There may be other, even more subtle hindrances in that vein, but those are the ones that have annoyed me the most.

So why is it that stuff I want to know about—in fact, the stuff that I probably want most to know about—is only available on the actual web site, and not in the RSS feeds?  Flickr knows exactly what it can show me and what it can’t when I visit the site, but when viewed through the lens of RSS, it suddenly forgets what non-public access I’m allowed to have.  To steal a perfectly appropriate line from Jeffrey’s post:

A user experience mistake like this feels quadruply wrong precisely because user experience is what Flickr typically gets so right.

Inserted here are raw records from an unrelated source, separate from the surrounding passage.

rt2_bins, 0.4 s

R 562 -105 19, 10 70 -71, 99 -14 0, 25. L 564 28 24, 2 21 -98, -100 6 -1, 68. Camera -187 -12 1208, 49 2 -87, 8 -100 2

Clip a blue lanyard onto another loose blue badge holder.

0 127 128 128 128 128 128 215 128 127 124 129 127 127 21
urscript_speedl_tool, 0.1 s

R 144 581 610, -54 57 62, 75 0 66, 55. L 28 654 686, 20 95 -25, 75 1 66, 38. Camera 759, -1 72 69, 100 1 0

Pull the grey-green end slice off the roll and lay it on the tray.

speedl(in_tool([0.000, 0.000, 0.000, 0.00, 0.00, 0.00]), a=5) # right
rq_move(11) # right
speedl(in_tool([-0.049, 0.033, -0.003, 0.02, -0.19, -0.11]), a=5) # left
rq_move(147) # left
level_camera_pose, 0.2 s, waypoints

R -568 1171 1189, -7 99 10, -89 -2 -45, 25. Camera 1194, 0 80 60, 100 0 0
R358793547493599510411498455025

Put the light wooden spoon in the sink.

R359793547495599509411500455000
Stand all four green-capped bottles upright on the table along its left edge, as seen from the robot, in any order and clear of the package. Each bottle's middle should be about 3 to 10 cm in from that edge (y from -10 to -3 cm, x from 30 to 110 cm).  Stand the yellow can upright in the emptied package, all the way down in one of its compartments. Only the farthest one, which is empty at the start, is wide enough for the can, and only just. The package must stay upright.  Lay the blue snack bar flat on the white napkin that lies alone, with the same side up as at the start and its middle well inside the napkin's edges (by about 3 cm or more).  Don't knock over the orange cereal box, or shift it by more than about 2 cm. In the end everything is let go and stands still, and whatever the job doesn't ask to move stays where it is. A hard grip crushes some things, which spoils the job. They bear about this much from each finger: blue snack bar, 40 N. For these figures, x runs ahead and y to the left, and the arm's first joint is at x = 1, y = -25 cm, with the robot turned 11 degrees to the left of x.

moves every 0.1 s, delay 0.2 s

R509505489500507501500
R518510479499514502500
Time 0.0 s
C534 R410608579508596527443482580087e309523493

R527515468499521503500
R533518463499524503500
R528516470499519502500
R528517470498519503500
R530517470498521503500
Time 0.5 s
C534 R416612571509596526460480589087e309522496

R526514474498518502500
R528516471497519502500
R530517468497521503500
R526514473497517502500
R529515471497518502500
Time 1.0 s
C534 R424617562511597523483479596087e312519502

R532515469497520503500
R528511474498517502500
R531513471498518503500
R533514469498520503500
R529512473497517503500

Update: it seems to be a security thing, as a few people have already commented.  I guess I understand the concern, but it’s hard for me to give it a whole lot of credit: if I were that paranoid about people seeing photos I consider truly private, I wouldn’t put them on a central server that anyone can visit in the first place.  Yes, I’ve withheld some photos from being fully public, but that privacy effort is one security breach or late-night coding goof away from total failure.  (Remember when Amazon accidentally showed the real names of reviewers instead of their account names, thus exposing some authors as having slammed books competing with their own?)  So if my personal “recent activity on your pictures” and “photos from your contacts” feeds were based on long randomly generated tokens, and not the discoverable user IDs, that would seem to be private enough—for me, anyway.  Your paranoia may vary.